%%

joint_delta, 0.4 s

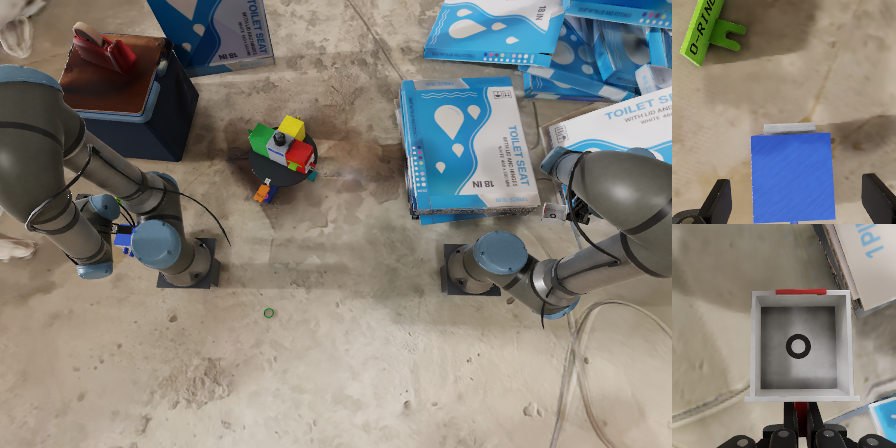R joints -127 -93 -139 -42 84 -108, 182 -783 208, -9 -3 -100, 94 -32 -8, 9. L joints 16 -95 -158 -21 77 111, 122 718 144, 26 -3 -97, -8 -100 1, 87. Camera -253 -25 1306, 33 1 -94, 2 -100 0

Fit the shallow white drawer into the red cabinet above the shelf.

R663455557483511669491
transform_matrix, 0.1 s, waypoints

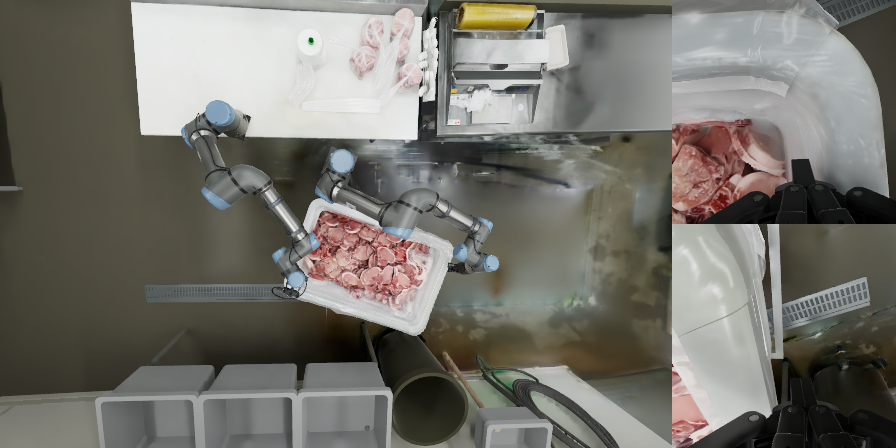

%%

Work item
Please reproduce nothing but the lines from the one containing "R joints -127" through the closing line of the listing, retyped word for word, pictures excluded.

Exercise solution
R joints -127 -93 -139 -42 84 -108, 182 -783 208, -9 -3 -100, 94 -32 -8, 9. L joints 16 -95 -158 -21 77 111, 122 718 144, 26 -3 -97, -8 -100 1, 87. Camera -253 -25 1306, 33 1 -94, 2 -100 0

Fit the shallow white drawer into the red cabinet above the shelf.

R663455557483511669491
transform_matrix, 0.1 s, waypoints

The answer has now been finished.